I'd certainly defend Richmal Crompton - courtesy of the shelving arrangements in my parents' downstairs lavatory, I suspect I (re-)read at least a couple of the William stories per year, and am invariably impressed all over again by the level of the vocabulary and the overall quality of the writing given the presumed target audience.

This is quite apart from them being invariably laugh-out-loud funny regardless of how many times I read them - not to mention educational: my first exposure to Hamlet was via a William story, not to mention my first detailed portrait of ordinary English lives during wartime.

As for Carroll, while I read the Alice books for the first time in childhood, I certainly agree that they have more to offer adults - and I don't think its any coincidence that the two most consistently impressive film adaptations (by Jonathan Miller in 1966 and Jan Svankmajer in 1988) are those that make the fewest concessions to younger audiences.

Ed Snack

Second,or is that third, the Alan Garner and Arthur Ransome nominations. I enjoyed AR as a child, but only discovered AG later. As a writer AG stands out I suggest. Narnia, "The Voyage of the Dawn Treader" is possibly the most enjoyable. Ursla K Le Guin, Earthsea trilogy anyone, although the later additions are rather more adult fiction. Also an interesting book, Timpetill, by Henry Winterfield.


Lewis, Garner, Ian Seraillier's "The Silver Sword", Charles Kingsley's "the Water Babies" - read an unedited version - it's far more sophisticated that most people realise and an important part of social history. Kenneth Graham's " The Wind in the Willows", The chapter called "The piper at the gates of dawn" is superb writing. Pink Floyd devotees will recognise a track named after it. Richard Adams, "Watership Down" - read the book - not the film. I could go on, but the essence is a good story, well told. Even the simplest of books for children learning to read can be appreciated by an adult. It's a pretty lousy teacher who cannot communicate genuine enthusiasm when reading to children.

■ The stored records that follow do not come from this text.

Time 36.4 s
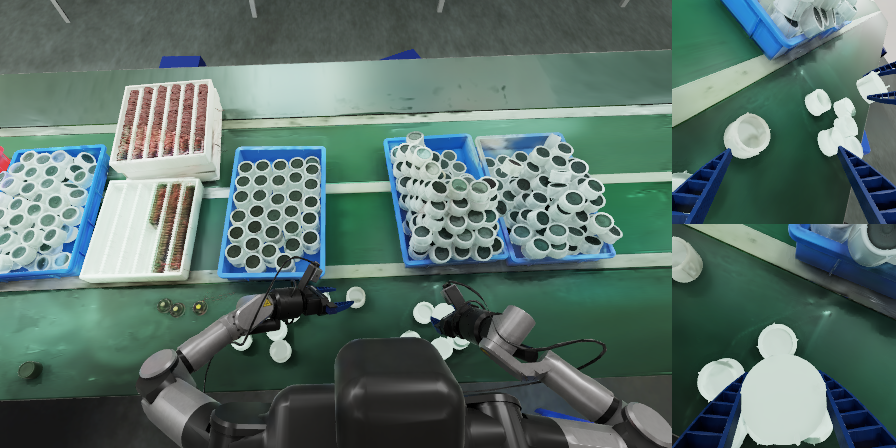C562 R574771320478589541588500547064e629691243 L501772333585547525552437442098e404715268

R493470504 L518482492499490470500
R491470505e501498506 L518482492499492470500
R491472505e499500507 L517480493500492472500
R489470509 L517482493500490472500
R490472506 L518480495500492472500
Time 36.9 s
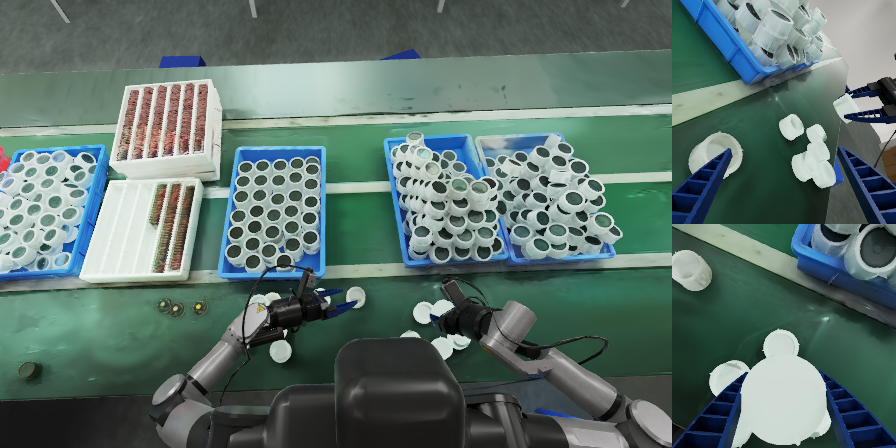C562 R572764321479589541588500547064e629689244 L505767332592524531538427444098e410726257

For me good childrens' literature (and movies) do something that adult equivalents rarely do: provide interesting stories and entertainment. Adult fare tends to focus on "issues" (especially psychological problems) that I couldn't care less about. It is generally boring, tedious and pathetically didactic. Odd that childrens' literature is often less didactic than the adult stuff, you would think it would be the other way around.

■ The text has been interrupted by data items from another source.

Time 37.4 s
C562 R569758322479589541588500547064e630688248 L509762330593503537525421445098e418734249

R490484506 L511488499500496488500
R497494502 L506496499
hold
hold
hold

Grimble by Clement Frued - a glorious adventure set in various kitchens


Other commenters have got the essentials covered (Arthur Ransome and CS Lewis), but Susan Cooper's The Dark is Rising sequence deserves adding to the pot.

I also went through a Famous Five phase at around 8. Not great literature by any stretch, but they were exciting stories.

Didn't anyone here enjoy Winnie the Pooh? I loved having it read to me when very tiny. And "A Near Thing for Captain Najork" is a cult classic.


What, no Hobbit?


"A Wrinkle in Time"
The Robert Heinlein juveniles, especially "Citizen of the Galaxy."